Testing of Relational systems to Event systems

We need to make sure that each service can do things on its own, while also we need to understand if they work together in concert. Replaying an event stream can validate both.

Service Health Permutations

A classic strategy would be to rerun this a few times, for each service. Then we could run a tier of tests that ensure failsafe against network segmentation / unavailability, and the interoperation between services. I’ve had to build these layers of tests, and it’s both reliable and efficient to maintain and scale.

In the context of an event-driven set of services, there are some new strategies ways to implement this pattern. Some core patterns that need to be tested revolve around parallelism:

Services’ stand-alone functionality
Correct interaction with related services
Stability when other services are down
Recoverability from downtime, segmentation (latency), and multiplicity.

Service Dependencies

These tests would work within the scope of each service, e.g. Customer, User, Roles, Contract, and Approvals. For multi-service ‘workflows’, there it seems there is some degree of order needed: Customer & User first, then Roles & Contracts, and finally Approvals. This is based on the assumption that they stack in this way – but in principle this would work in regardless of the appropriate order.

This order could be defined as a dependency tree, in the test harness config or in a more generalized config as for terraform or kubernetes.

Test Types, or Layers

to Test

The above link calls out the kind of test-isolation layers that we should look for in this situation. The app-level integration tests (usually focused on interfaces), can be generalized here to any application’s or service’s interface with another. In this way, we can preserve the ideas of

Service unit tests
API static schema exerciser
Happy paths
- Operational integration tests
- Multi-step integration tests
- Multi-service integration tests

Seeding event data

The typical sources for testing data are

backups,
exogenous imports, and
seed data.

These can be read from relational databases, flat files, graph stores, etc. In all cases, the importance lies with correctly translating source data into network events.

The primary way to accomplish this is with the services / applications themselves. Specific business logic is generally located within a specific service. Such [micro] service design patterns include an initialization function that translates stored data into event activity.

Such initialization need not be limited to bootstrapping, but can also be applied to

cache-warming,
data for test mocks or ‘fabrications’, and
‘live event simulation’ for compliance.

Seed Generation

Sourced (non-seed) data needs to be ‘fuzzed’ or changed to anonymize values that could represent PII, trade secrets, IP, or otherwise.
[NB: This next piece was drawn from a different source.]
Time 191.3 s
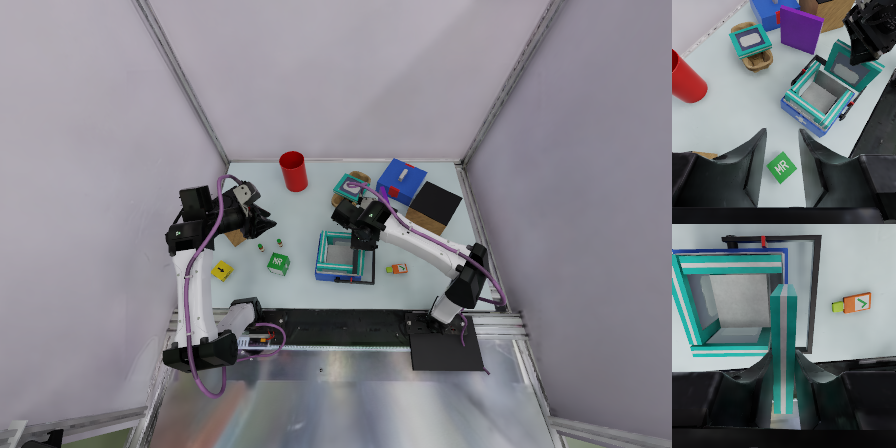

Sourcing such data from a sanitized dictionary is more correct than scrambling or permuting the data in-place data, since sufficient analysis may reveal clues useful in a security/hack operation.
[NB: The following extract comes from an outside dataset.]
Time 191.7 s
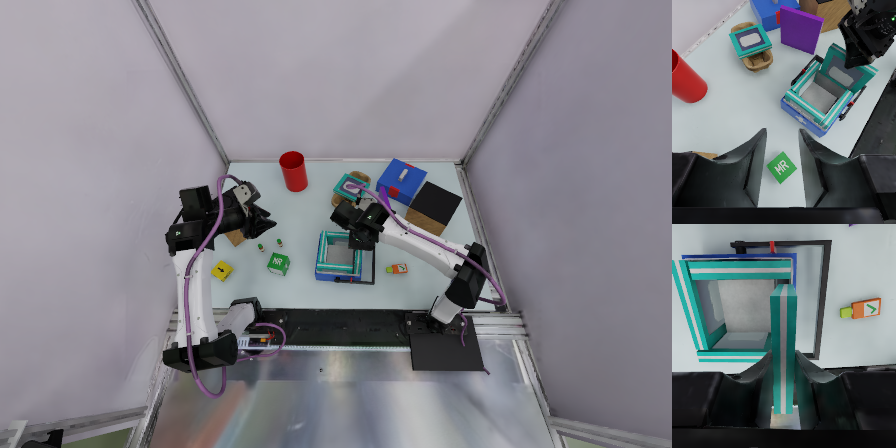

An ideal strategy is to generate seed data from sources, using statistical modeling. Such methods include

bounds identification,
fréchet distribution,
holographic reduced representation,
fast-fourier transform,
irrelevant variable removal,
spectrum-based variance localization
and others

These and others form a general class of heuristic analysis that can be used to produce data kernels for seed data. Besides derived data, it is important to add ‘oracle’ data, such as canary data that was known to cause issues of specific risk.

Product-specified tests are another form of oracle data, and are so common that they are often overlooked as such.

These can include prototypes of a given model, like “Borrowers without a co-signer that are missing an identity document”, or “Contract with 3 parties in jurisdiction X”. Stages of a business workflow can also be overtly represented.

These prototypes can act as a form of seed. A system can also instantiate them: for automation checks, exploratory testing, sales demos, local development environments, etc. Such data can be called mocks, seeds, fixtures, fabrications, profiles, persona, prototpyes, exemplars, canaries, scenario data, and more.

I18n

Even then, ideally the created data follows certain situational norms, such as person-names localized to the jurisdiction / society of the users, heuristically-correct data bounds, etc.

Validation

Data seed generation needs to be a first-class app/service with its own validation. In addition to programmatic analysis, manual analysis can be performed intermittently, as part of the company’s compliance process.

Test framework as Event listener

Since this is an evented system, any integration testing layer can be be multi-purposed to look for emitted events — instead of, or in addition to, a classical response (REST, or language API/hooks). The same tests and scenarios could be used with a switch, causing the framework to use the event-based validation. Likely though, the expected events (mocked or duck-typed) would be the sole manner of asserting success of the integration test. Some new patterns may need to be introduced, to correctly simulate Time, for scenarios involving scheduling.

One of the utilities of this method is that a large suite of existing tests can be incrementally migrated to use event-based validation.